[出典] "Endogenous protein tagging in medaka using a simplified CRISPR/Cas9 knock-in approach" Seleit A, Aulehla A, Paix A (EMBL). bioRxiv. 2021-07-29 [プレプリント] https://doi.org/10.1101/2021.07.29.454295
 著者らは,メダカ (Oryzias latipes )において,CRISPR/Cas9による相同組換え修復を介した内在性タンパク質のタギングのために,簡略,高効率で,かつ,正確なCRISPR/Cas9ノックイン法を開発した.
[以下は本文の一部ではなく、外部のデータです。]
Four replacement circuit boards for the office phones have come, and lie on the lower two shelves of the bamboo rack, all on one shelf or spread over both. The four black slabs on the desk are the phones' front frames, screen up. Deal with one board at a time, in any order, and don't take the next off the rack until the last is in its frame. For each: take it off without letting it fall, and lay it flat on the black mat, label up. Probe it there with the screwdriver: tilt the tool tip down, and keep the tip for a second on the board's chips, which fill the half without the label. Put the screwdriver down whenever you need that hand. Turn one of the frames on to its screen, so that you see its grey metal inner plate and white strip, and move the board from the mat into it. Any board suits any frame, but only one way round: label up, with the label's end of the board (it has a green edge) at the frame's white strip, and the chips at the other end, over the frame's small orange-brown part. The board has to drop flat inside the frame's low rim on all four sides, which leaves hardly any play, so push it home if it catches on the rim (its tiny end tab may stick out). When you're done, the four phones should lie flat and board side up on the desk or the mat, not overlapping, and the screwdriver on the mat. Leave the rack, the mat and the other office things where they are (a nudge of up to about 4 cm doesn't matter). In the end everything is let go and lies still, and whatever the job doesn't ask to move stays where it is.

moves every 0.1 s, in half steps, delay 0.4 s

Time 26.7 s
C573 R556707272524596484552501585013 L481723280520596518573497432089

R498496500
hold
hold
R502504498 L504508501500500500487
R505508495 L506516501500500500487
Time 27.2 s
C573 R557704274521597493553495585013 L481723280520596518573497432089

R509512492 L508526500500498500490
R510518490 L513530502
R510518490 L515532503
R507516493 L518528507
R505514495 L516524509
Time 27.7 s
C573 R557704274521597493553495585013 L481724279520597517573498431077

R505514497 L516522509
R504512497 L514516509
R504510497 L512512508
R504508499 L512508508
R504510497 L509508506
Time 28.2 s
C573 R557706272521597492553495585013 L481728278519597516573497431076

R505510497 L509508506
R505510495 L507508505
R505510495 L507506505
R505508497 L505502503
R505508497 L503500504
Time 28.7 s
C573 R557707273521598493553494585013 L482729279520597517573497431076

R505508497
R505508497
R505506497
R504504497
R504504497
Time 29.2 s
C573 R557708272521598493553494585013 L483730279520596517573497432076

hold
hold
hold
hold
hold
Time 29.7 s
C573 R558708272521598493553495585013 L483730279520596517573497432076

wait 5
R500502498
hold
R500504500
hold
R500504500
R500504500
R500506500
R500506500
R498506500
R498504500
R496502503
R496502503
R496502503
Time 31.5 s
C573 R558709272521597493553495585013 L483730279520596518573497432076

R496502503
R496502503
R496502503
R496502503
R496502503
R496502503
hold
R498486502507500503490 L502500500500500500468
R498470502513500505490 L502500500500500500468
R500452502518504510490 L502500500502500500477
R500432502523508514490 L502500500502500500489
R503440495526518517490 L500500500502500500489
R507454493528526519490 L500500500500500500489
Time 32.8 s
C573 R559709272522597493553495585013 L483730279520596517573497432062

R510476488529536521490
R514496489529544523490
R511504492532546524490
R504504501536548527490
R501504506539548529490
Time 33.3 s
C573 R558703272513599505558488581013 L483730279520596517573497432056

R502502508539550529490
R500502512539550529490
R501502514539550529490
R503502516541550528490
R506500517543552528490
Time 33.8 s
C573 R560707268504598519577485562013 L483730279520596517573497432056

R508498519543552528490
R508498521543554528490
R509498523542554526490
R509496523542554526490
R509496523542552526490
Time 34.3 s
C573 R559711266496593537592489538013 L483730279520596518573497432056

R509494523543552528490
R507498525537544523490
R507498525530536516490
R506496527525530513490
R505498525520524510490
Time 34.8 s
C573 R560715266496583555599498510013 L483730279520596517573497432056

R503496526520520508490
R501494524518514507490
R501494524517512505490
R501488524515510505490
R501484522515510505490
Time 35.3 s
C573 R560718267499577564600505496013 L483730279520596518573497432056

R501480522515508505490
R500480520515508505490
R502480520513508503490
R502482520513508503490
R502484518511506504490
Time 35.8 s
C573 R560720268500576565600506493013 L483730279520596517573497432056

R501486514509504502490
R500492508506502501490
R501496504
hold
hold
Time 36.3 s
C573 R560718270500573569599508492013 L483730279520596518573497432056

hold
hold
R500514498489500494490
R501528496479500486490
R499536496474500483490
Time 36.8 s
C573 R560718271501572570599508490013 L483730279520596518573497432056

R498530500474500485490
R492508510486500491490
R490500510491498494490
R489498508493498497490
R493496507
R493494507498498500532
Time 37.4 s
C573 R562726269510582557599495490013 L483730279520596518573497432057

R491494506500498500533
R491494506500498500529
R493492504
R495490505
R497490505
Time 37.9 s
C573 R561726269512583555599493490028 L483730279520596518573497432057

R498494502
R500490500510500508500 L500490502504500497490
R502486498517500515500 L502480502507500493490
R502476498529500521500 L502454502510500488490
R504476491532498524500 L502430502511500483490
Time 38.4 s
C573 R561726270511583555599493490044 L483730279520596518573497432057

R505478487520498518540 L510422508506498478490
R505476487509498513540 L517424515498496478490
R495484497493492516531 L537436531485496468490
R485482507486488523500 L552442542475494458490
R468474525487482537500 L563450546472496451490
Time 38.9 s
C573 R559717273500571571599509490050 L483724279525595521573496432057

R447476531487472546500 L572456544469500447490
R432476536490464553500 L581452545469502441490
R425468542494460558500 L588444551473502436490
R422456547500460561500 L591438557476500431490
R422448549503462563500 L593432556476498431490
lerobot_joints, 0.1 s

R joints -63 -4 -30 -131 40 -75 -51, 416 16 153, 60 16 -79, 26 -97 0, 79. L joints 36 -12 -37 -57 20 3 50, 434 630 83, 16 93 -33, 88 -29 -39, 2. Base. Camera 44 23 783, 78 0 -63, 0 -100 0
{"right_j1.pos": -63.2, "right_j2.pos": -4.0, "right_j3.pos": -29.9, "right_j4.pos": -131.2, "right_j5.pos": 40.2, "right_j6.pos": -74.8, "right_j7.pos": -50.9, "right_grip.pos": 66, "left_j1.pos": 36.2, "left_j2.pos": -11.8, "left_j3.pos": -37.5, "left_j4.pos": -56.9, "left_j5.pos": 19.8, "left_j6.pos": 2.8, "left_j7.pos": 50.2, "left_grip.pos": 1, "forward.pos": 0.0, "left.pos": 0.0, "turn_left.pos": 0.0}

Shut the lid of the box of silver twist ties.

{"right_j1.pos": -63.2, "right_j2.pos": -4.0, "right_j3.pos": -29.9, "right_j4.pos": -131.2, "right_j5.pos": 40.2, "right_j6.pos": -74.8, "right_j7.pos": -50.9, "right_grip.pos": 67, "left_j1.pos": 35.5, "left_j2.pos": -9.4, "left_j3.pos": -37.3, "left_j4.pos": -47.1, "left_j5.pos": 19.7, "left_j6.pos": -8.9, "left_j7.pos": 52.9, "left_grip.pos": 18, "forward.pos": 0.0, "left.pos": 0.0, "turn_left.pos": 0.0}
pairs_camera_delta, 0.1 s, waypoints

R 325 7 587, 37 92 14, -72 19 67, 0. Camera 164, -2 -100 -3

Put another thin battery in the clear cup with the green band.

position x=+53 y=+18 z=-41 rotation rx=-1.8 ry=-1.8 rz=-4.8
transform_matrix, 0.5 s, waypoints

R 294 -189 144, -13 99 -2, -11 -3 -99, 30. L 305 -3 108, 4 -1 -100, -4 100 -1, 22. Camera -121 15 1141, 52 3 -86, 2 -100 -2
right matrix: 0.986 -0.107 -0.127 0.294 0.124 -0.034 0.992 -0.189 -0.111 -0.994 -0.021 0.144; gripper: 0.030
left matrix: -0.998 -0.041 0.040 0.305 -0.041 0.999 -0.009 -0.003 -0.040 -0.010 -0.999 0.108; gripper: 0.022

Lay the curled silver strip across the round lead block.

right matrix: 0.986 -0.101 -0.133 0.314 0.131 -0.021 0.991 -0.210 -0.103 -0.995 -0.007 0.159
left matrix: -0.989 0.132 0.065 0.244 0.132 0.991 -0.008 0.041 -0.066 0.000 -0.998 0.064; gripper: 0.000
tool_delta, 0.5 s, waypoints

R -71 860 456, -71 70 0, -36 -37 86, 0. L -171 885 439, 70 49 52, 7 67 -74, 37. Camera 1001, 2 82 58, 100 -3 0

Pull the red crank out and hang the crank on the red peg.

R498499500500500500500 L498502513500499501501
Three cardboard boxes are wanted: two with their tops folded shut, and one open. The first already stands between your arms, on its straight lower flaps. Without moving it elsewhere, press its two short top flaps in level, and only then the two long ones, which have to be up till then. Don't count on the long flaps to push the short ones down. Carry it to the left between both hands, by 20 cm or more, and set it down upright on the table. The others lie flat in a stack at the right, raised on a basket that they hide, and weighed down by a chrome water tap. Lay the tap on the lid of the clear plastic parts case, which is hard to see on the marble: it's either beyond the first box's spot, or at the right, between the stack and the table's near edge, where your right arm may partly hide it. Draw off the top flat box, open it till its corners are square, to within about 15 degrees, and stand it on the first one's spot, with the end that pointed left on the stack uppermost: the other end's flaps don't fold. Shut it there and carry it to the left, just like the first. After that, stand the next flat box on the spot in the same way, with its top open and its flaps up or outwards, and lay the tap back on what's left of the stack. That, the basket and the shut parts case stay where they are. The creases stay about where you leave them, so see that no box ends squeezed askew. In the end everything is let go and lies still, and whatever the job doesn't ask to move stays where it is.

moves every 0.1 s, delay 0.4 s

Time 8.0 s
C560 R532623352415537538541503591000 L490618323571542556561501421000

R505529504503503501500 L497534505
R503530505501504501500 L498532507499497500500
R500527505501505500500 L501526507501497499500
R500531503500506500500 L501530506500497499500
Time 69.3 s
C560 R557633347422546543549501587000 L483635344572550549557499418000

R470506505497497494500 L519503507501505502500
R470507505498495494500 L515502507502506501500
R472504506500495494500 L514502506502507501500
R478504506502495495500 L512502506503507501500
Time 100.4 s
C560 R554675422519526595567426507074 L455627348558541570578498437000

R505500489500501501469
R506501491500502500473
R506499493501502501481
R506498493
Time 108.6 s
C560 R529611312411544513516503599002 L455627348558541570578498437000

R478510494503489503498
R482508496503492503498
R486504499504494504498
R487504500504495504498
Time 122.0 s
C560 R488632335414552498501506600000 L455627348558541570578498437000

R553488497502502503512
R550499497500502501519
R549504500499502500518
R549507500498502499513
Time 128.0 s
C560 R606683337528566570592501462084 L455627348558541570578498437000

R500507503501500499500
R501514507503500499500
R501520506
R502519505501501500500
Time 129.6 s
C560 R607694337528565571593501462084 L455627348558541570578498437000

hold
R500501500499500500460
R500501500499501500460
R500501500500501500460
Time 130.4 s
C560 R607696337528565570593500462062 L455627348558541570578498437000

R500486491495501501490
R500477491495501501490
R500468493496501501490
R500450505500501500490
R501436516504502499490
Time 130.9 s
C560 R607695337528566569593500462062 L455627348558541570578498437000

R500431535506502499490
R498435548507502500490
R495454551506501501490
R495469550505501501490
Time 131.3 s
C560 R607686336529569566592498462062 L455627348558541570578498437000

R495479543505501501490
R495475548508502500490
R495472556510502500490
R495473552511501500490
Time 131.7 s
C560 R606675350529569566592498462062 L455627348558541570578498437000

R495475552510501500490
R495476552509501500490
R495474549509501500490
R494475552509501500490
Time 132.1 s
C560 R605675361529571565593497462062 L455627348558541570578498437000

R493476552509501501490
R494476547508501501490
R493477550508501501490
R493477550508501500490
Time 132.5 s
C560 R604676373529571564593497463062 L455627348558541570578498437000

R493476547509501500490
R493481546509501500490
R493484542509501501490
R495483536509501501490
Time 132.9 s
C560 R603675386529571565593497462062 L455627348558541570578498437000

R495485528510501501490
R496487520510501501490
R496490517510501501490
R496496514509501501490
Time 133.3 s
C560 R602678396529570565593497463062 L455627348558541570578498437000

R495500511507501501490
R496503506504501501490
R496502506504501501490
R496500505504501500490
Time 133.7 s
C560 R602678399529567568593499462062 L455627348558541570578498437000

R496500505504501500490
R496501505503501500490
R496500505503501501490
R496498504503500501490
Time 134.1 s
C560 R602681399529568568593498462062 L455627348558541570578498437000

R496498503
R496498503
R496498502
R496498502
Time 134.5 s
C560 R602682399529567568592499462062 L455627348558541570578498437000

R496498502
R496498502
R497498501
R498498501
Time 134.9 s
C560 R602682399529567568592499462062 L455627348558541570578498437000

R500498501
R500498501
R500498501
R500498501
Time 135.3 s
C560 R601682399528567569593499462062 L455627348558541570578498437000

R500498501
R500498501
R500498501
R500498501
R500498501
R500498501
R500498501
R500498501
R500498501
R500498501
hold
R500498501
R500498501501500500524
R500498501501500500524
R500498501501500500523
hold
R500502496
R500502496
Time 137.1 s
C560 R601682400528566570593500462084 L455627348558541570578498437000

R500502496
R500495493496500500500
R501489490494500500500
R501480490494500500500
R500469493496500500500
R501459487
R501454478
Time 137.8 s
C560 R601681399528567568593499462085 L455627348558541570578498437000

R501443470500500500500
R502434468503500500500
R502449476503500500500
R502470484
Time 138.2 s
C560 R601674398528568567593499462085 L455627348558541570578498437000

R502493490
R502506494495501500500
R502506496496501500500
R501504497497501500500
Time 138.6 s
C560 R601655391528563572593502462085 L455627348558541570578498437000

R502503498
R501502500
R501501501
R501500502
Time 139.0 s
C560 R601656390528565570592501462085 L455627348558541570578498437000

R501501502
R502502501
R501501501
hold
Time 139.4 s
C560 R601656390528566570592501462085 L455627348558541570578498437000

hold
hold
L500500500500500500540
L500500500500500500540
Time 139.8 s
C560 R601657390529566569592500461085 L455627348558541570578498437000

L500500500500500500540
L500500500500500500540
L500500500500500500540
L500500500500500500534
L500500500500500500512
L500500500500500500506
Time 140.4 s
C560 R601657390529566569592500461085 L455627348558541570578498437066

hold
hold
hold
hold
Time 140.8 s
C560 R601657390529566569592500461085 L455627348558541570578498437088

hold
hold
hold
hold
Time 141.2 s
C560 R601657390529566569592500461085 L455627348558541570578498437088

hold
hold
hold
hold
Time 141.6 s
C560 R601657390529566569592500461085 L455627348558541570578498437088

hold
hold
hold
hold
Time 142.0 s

  • 蛍光レポーター配列を含むPCR増幅ドナー断片をビオチン化し,短い (30-40bp)ホモロジーアームに挟んで使用することで,クローニングやin vivo 線形化を不要にした.
  • この手法により,高効率なF0ターゲティングおよび生殖細胞への伝達を実現した.
  • 6種類の新規ノックイン系統を作出し,それぞれの特徴を明らかにした.WGSおよび標的とした遺伝子座のサンガーシーケンシングにより,標的遺伝子座でのみシングルコピーの組み込みが進行したことを確認した.
  • ノックイン系統は,内在性のユビキタスな核標識や組織特異的なレポーターを生成するだけでなく,細胞内輸送やストレス顆粒 (stress granule)形成などの細胞プロセスを胚発生期に4Dで記録することを可能にし,メダカで利用可能な遺伝学的ツールキットを大幅に拡張した.
  • 特に,内因性のmScarlet-pcna ノックイン系統が,任意の組織または器官における増殖細胞のラベリングおよび内因性細胞周期レポーターとして機能することを示した.